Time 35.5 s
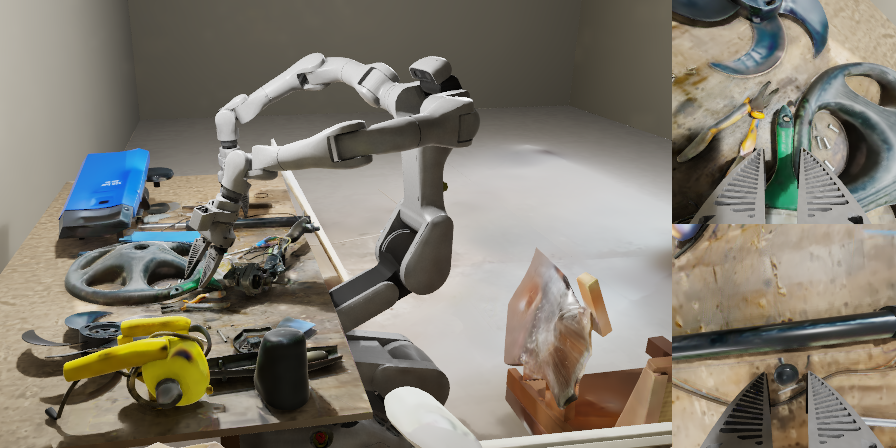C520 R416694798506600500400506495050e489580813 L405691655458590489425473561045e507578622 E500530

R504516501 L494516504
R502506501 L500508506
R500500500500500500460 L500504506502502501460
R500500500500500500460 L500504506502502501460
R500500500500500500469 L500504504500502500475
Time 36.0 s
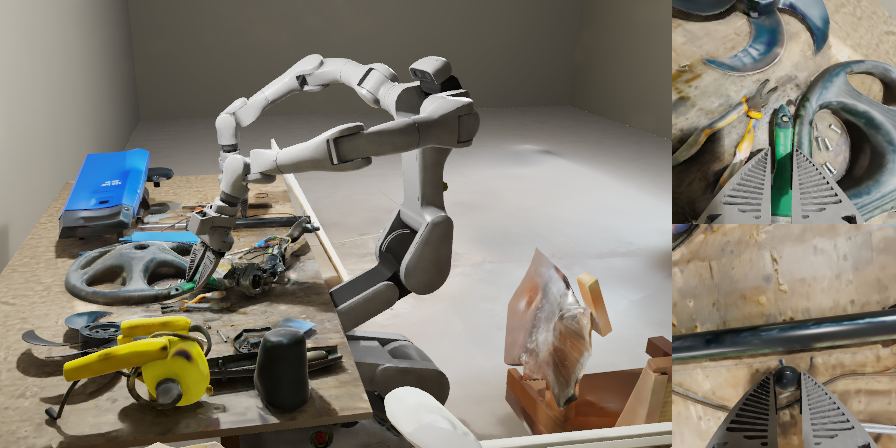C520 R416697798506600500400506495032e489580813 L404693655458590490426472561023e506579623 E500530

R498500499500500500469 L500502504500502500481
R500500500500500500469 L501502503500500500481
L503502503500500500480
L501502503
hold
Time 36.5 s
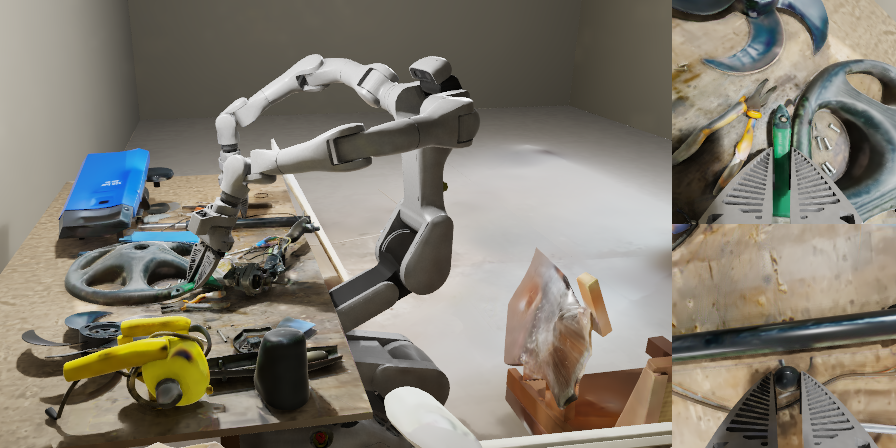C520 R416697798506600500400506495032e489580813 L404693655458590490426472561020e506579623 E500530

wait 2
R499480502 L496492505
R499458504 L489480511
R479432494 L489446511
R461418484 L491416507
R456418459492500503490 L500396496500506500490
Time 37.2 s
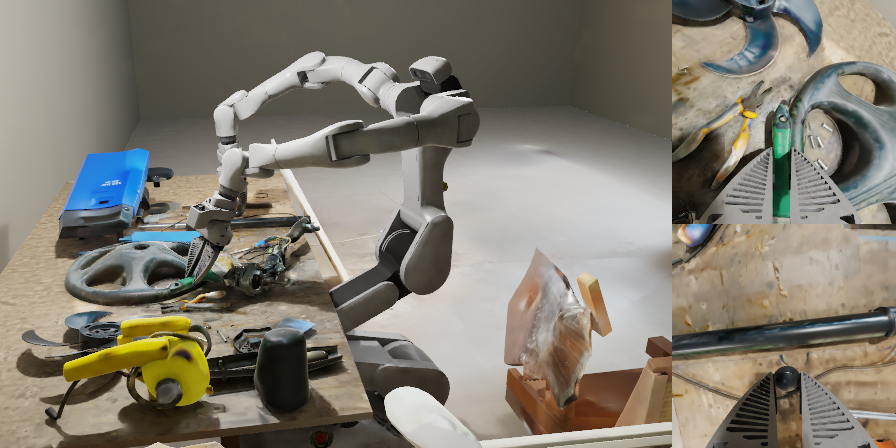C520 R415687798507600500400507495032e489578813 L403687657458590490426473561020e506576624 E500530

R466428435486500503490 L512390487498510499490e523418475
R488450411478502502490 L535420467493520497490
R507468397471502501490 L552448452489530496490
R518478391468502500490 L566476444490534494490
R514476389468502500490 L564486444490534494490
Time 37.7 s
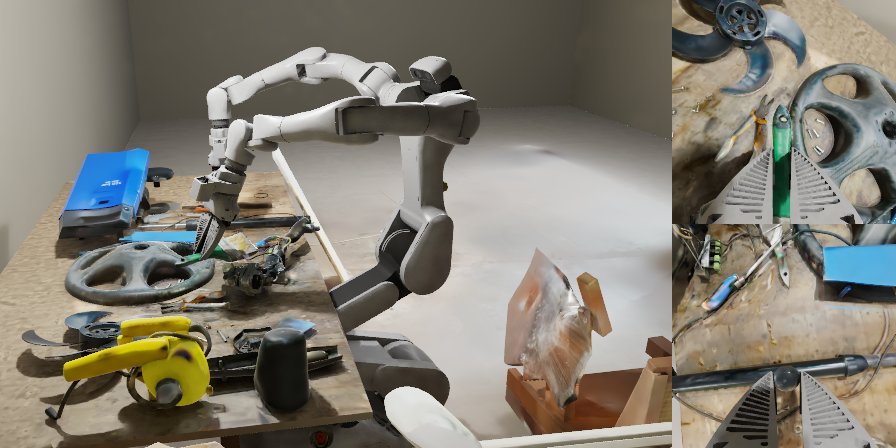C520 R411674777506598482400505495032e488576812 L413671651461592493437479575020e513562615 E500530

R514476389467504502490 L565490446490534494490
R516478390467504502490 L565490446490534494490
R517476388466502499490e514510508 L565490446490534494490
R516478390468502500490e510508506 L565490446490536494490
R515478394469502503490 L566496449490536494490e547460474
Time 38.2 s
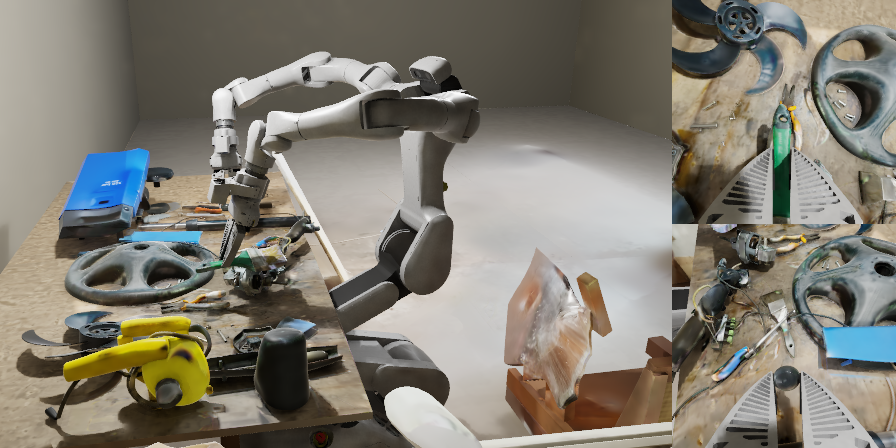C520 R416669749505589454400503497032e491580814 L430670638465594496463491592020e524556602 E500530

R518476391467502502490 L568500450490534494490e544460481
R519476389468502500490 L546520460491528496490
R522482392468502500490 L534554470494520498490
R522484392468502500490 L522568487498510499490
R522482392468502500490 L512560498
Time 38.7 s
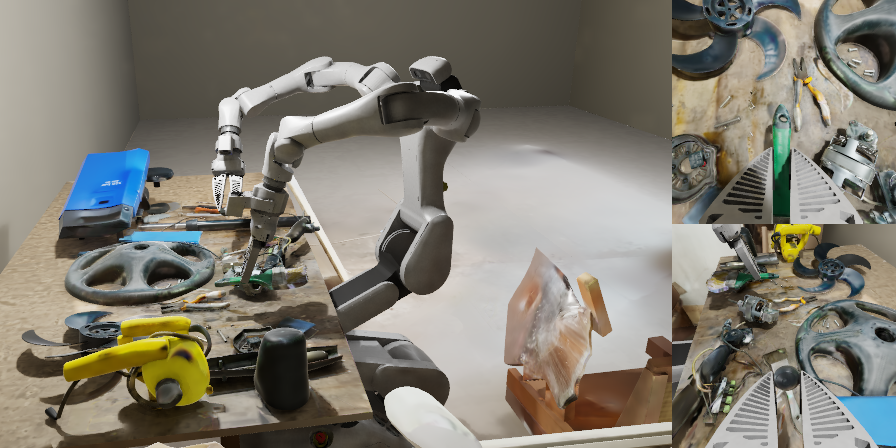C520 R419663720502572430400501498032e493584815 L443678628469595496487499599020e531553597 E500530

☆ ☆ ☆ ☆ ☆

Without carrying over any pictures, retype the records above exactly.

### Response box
Time 35.5 s
C520 R416694798506600500400506495050e489580813 L405691655458590489425473561045e507578622 E500530

R504516501 L494516504
R502506501 L500508506
R500500500500500500460 L500504506502502501460
R500500500500500500460 L500504506502502501460
R500500500500500500469 L500504504500502500475
Time 36.0 s
C520 R416697798506600500400506495032e489580813 L404693655458590490426472561023e506579623 E500530

R498500499500500500469 L500502504500502500481
R500500500500500500469 L501502503500500500481
L503502503500500500480
L501502503
hold
Time 36.5 s
C520 R416697798506600500400506495032e489580813 L404693655458590490426472561020e506579623 E500530

wait 2
R499480502 L496492505
R499458504 L489480511
R479432494 L489446511
R461418484 L491416507
R456418459492500503490 L500396496500506500490
Time 37.2 s
C520 R415687798507600500400507495032e489578813 L403687657458590490426473561020e506576624 E500530

R466428435486500503490 L512390487498510499490e523418475
R488450411478502502490 L535420467493520497490
R507468397471502501490 L552448452489530496490
R518478391468502500490 L566476444490534494490
R514476389468502500490 L564486444490534494490
Time 37.7 s
C520 R411674777506598482400505495032e488576812 L413671651461592493437479575020e513562615 E500530

R514476389467504502490 L565490446490534494490
R516478390467504502490 L565490446490534494490
R517476388466502499490e514510508 L565490446490534494490
R516478390468502500490e510508506 L565490446490536494490
R515478394469502503490 L566496449490536494490e547460474
Time 38.2 s
C520 R416669749505589454400503497032e491580814 L430670638465594496463491592020e524556602 E500530

R518476391467502502490 L568500450490534494490e544460481
R519476389468502500490 L546520460491528496490
R522482392468502500490 L534554470494520498490
R522484392468502500490 L522568487498510499490
R522482392468502500490 L512560498
Time 38.7 s
C520 R419663720502572430400501498032e493584815 L443678628469595496487499599020e531553597 E500530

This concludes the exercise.